In the earlier post, we discussed CIS Security Benchmarks and how it can be useful to public or private organizations. In this post, we will explore some of the CIS Critical Security Controls.
The CIS Critical Security Controls, also known as CIS Controls, are a concise, prioritized set of cyber practices created to stop today’s most pervasive and dangerous cyber attacks. The CIS controls are developed, refined and validated by a community of leading experts around the world. Though it’s widely considered that by applying top 5 CIS controls, an organization should be able to reduce 85 percents of risk related to cyberattack, we will review all 20 CIS controls here for clarity sake.
- CSC # 1: Inventory of Authorized and Unauthorized Device
- CSC # 2: Inventory of Authorized and Unauthorized Software
- CSC # 3: Secure Configurations for Hardware and Software
- CSC # 4: Continuous Vulnerability Assessment and Remediation
- CSC # 5: Controlled Use of Administrative Privileges
- CSC # 6: Maintenance, Monitoring, and Analysis of Audit Logs
- CSC # 7: Email and Web Browser Protections
- CSC # 8: Malware Defenses
- CSC # 9: Limitation and Control of Network Ports
- CSC # 10: Data Recovery Capability
- CSC # 11: Secure Configurations for Network Devices
- CSC # 12: Boundary Defense
- CSC # 13: Data Protection
- CSC # 14: Controlled Access Based on the Need to Know
- CSC # 15: Wireless Access Control
- CSC # 16: Account Monitoring and Control
- CSC # 17: Security Skills Assessment and Appropriate Training to Fill Gaps
- CSC # 18: Application Software Security
- CSC # 19: Incident Response and Management
- CSC # 20: Penetration Tests and Red Team Exercises
Each of these controls has its own sub-control, which has it’s own threshold metrics (from Low Risk, Medium Risk, or High Risk). For example, our first control states that we should have an inventory of authorized and unauthorized devices.

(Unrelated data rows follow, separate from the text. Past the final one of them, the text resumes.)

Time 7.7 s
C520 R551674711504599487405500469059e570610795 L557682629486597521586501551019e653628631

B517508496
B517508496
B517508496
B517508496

First sub-control requires us to deploy an “automated” asset inventory discovery tool and as a part of that our metric should be How many “Unauthorized” Devices present in our network at a given time. If that number is somewhere between 0-1%, that’s considered Low Risk. If that number is between 1-4%, it’s medium risk while anything above 4% is considered High Risk – and appropriate actions should be taken to mitigate such risks!